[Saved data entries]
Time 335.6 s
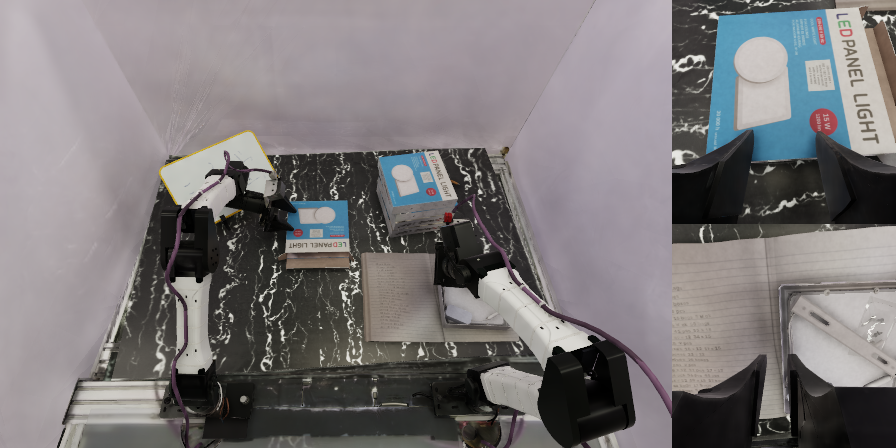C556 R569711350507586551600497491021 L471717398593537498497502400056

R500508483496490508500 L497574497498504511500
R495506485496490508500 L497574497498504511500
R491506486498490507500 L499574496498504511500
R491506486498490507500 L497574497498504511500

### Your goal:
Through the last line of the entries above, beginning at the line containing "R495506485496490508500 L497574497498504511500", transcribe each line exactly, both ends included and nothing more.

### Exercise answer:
R495506485496490508500 L497574497498504511500
R491506486498490507500 L499574496498504511500
R491506486498490507500 L497574497498504511500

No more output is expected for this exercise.